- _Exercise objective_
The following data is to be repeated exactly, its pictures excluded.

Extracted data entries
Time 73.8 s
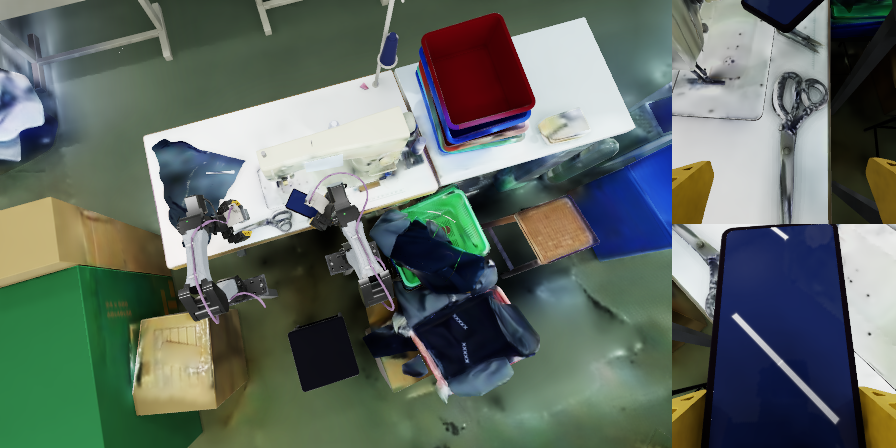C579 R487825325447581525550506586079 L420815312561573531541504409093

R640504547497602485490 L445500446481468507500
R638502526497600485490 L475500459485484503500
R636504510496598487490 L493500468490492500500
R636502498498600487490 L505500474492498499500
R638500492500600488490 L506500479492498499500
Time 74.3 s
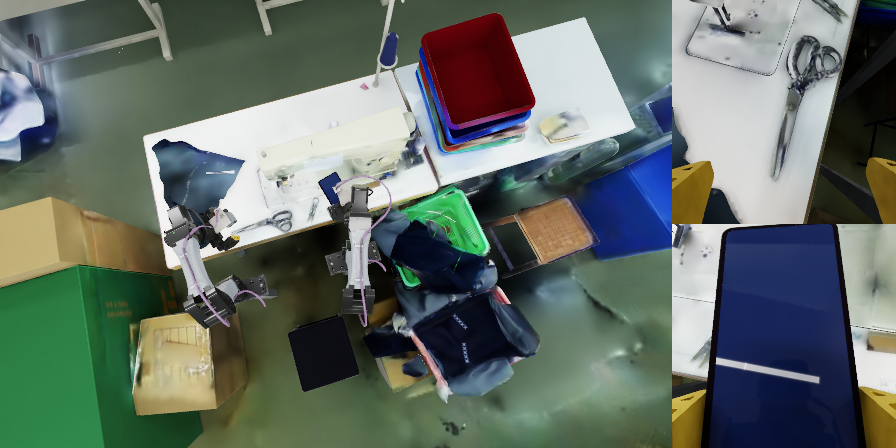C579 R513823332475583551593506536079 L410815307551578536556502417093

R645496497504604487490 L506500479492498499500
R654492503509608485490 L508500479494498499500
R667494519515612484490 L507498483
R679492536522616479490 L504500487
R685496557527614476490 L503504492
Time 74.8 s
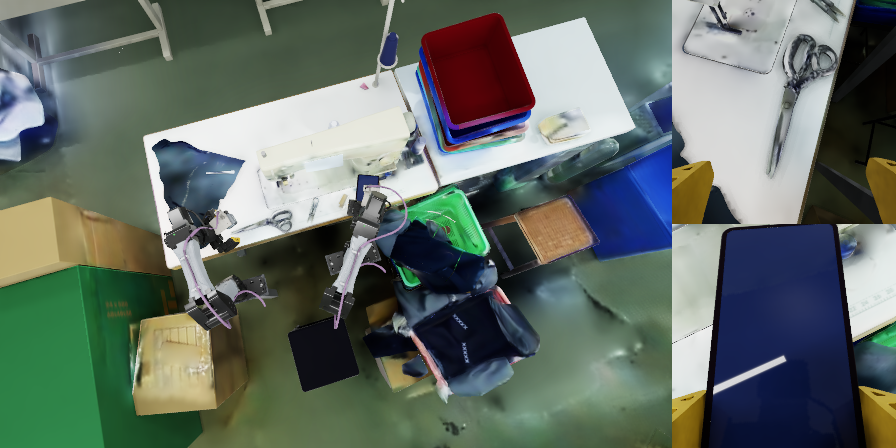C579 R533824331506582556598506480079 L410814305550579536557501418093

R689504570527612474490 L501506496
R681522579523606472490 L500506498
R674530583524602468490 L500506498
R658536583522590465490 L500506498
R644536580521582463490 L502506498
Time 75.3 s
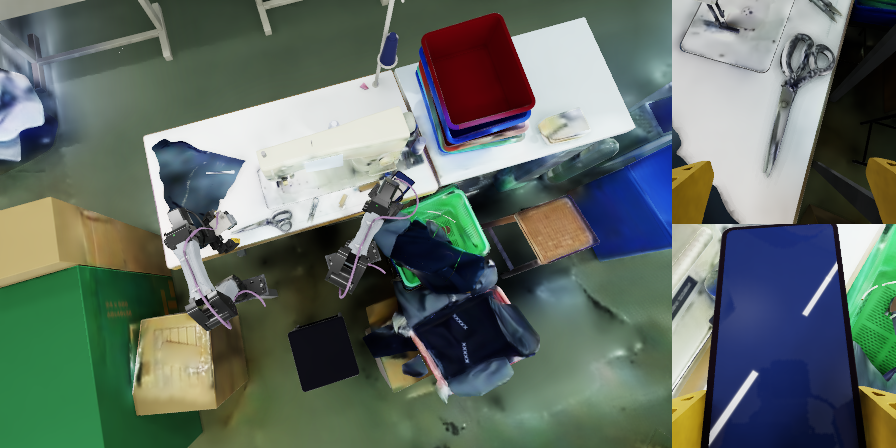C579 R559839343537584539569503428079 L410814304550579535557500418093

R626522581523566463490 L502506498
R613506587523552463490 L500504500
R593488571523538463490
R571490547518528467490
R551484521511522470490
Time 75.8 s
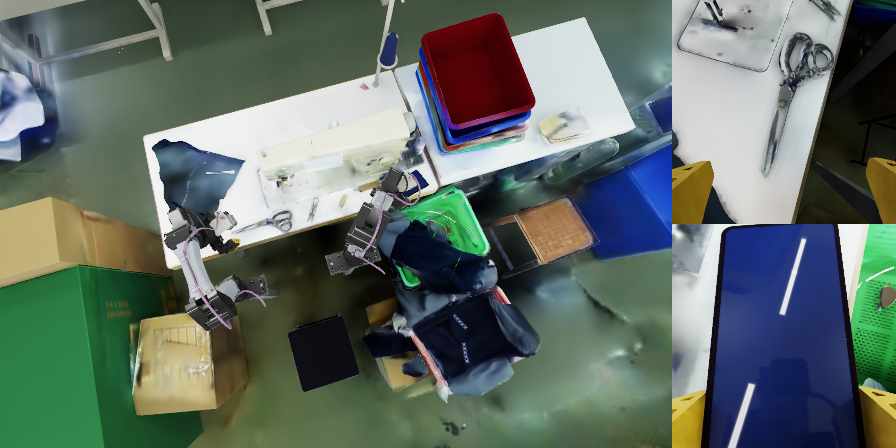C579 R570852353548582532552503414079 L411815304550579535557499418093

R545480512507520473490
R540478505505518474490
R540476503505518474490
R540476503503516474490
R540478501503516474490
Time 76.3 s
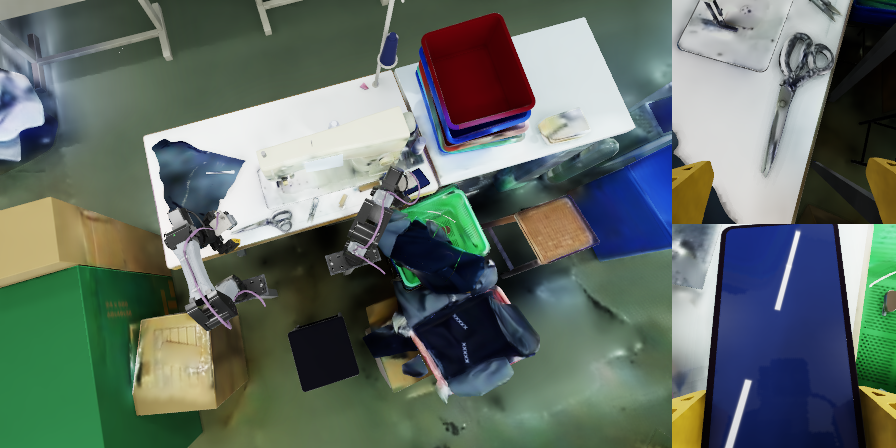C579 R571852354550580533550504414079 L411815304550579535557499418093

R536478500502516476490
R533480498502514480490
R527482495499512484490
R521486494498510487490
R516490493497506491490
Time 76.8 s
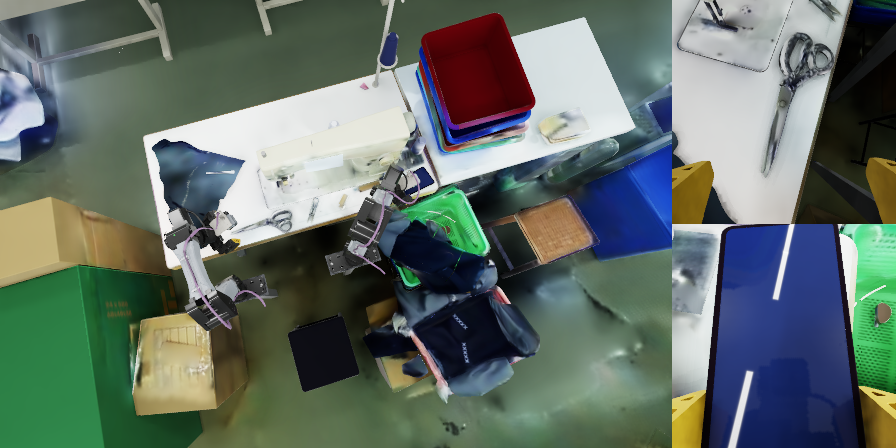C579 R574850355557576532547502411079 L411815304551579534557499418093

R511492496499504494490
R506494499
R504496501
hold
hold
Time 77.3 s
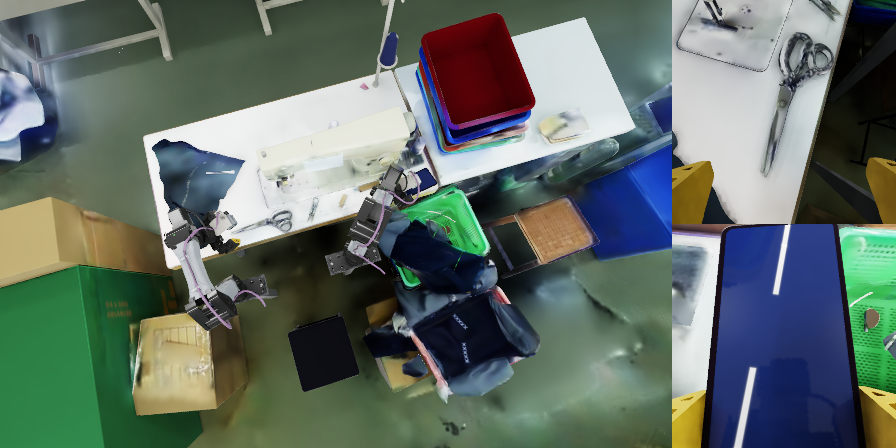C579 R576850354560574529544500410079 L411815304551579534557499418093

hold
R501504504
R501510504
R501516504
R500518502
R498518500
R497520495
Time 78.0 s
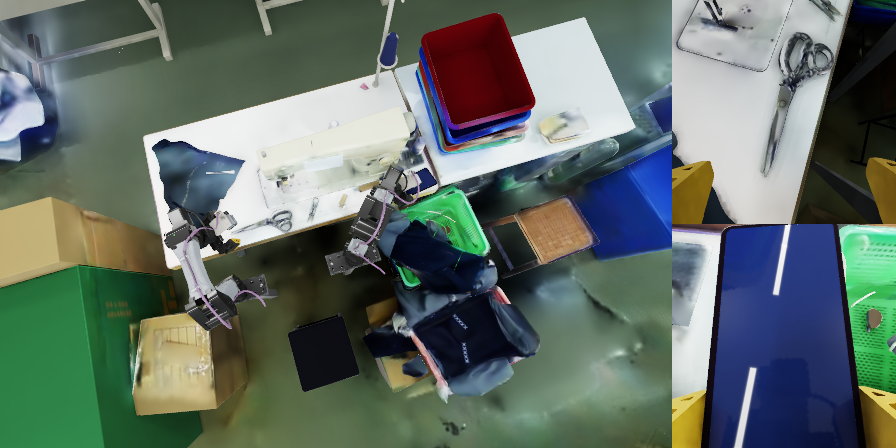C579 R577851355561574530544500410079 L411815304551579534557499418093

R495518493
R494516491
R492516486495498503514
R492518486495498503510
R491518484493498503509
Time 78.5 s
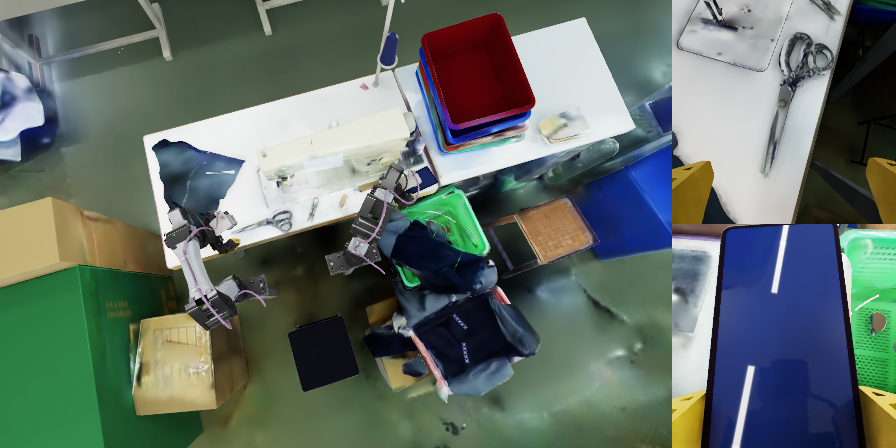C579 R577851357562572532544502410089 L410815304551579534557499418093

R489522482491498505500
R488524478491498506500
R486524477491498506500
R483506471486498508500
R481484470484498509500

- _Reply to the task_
Time 73.8 s
C579 R487825325447581525550506586079 L420815312561573531541504409093

R640504547497602485490 L445500446481468507500
R638502526497600485490 L475500459485484503500
R636504510496598487490 L493500468490492500500
R636502498498600487490 L505500474492498499500
R638500492500600488490 L506500479492498499500
Time 74.3 s
C579 R513823332475583551593506536079 L410815307551578536556502417093

R645496497504604487490 L506500479492498499500
R654492503509608485490 L508500479494498499500
R667494519515612484490 L507498483
R679492536522616479490 L504500487
R685496557527614476490 L503504492
Time 74.8 s
C579 R533824331506582556598506480079 L410814305550579536557501418093

R689504570527612474490 L501506496
R681522579523606472490 L500506498
R674530583524602468490 L500506498
R658536583522590465490 L500506498
R644536580521582463490 L502506498
Time 75.3 s
C579 R559839343537584539569503428079 L410814304550579535557500418093

R626522581523566463490 L502506498
R613506587523552463490 L500504500
R593488571523538463490
R571490547518528467490
R551484521511522470490
Time 75.8 s
C579 R570852353548582532552503414079 L411815304550579535557499418093

R545480512507520473490
R540478505505518474490
R540476503505518474490
R540476503503516474490
R540478501503516474490
Time 76.3 s
C579 R571852354550580533550504414079 L411815304550579535557499418093

R536478500502516476490
R533480498502514480490
R527482495499512484490
R521486494498510487490
R516490493497506491490
Time 76.8 s
C579 R574850355557576532547502411079 L411815304551579534557499418093

R511492496499504494490
R506494499
R504496501
hold
hold
Time 77.3 s
C579 R576850354560574529544500410079 L411815304551579534557499418093

hold
R501504504
R501510504
R501516504
R500518502
R498518500
R497520495
Time 78.0 s
C579 R577851355561574530544500410079 L411815304551579534557499418093

R495518493
R494516491
R492516486495498503514
R492518486495498503510
R491518484493498503509
Time 78.5 s
C579 R577851357562572532544502410089 L410815304551579534557499418093

R489522482491498505500
R488524478491498506500
R486524477491498506500
R483506471486498508500
R481484470484498509500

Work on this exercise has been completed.